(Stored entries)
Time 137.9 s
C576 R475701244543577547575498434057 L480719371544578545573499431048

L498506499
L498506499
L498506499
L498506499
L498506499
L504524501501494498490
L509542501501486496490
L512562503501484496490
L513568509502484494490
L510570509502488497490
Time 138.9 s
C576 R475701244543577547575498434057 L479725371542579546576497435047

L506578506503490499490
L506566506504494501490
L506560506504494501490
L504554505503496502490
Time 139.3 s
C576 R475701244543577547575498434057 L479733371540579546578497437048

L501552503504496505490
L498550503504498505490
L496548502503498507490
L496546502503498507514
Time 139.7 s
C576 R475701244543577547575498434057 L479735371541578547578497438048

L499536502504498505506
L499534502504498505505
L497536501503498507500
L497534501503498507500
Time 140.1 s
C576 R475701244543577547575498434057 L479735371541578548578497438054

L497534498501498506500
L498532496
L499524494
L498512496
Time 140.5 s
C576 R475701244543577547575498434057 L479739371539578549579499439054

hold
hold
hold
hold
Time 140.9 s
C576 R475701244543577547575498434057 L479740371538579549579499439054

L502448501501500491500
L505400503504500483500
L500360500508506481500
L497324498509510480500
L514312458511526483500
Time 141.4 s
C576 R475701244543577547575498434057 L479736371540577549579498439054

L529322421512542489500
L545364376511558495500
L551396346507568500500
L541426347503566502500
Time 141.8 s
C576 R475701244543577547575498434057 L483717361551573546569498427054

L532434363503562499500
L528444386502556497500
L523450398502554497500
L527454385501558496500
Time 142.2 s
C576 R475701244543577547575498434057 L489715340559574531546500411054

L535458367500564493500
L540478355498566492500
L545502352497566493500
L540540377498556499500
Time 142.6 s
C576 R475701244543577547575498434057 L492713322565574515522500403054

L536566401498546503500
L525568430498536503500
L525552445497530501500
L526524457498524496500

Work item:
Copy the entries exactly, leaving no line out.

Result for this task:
Time 137.9 s
C576 R475701244543577547575498434057 L480719371544578545573499431048

L498506499
L498506499
L498506499
L498506499
L498506499
L504524501501494498490
L509542501501486496490
L512562503501484496490
L513568509502484494490
L510570509502488497490
Time 138.9 s
C576 R475701244543577547575498434057 L479725371542579546576497435047

L506578506503490499490
L506566506504494501490
L506560506504494501490
L504554505503496502490
Time 139.3 s
C576 R475701244543577547575498434057 L479733371540579546578497437048

L501552503504496505490
L498550503504498505490
L496548502503498507490
L496546502503498507514
Time 139.7 s
C576 R475701244543577547575498434057 L479735371541578547578497438048

L499536502504498505506
L499534502504498505505
L497536501503498507500
L497534501503498507500
Time 140.1 s
C576 R475701244543577547575498434057 L479735371541578548578497438054

L497534498501498506500
L498532496
L499524494
L498512496
Time 140.5 s
C576 R475701244543577547575498434057 L479739371539578549579499439054

hold
hold
hold
hold
Time 140.9 s
C576 R475701244543577547575498434057 L479740371538579549579499439054

L502448501501500491500
L505400503504500483500
L500360500508506481500
L497324498509510480500
L514312458511526483500
Time 141.4 s
C576 R475701244543577547575498434057 L479736371540577549579498439054

L529322421512542489500
L545364376511558495500
L551396346507568500500
L541426347503566502500
Time 141.8 s
C576 R475701244543577547575498434057 L483717361551573546569498427054

L532434363503562499500
L528444386502556497500
L523450398502554497500
L527454385501558496500
Time 142.2 s
C576 R475701244543577547575498434057 L489715340559574531546500411054

L535458367500564493500
L540478355498566492500
L545502352497566493500
L540540377498556499500
Time 142.6 s
C576 R475701244543577547575498434057 L492713322565574515522500403054

L536566401498546503500
L525568430498536503500
L525552445497530501500
L526524457498524496500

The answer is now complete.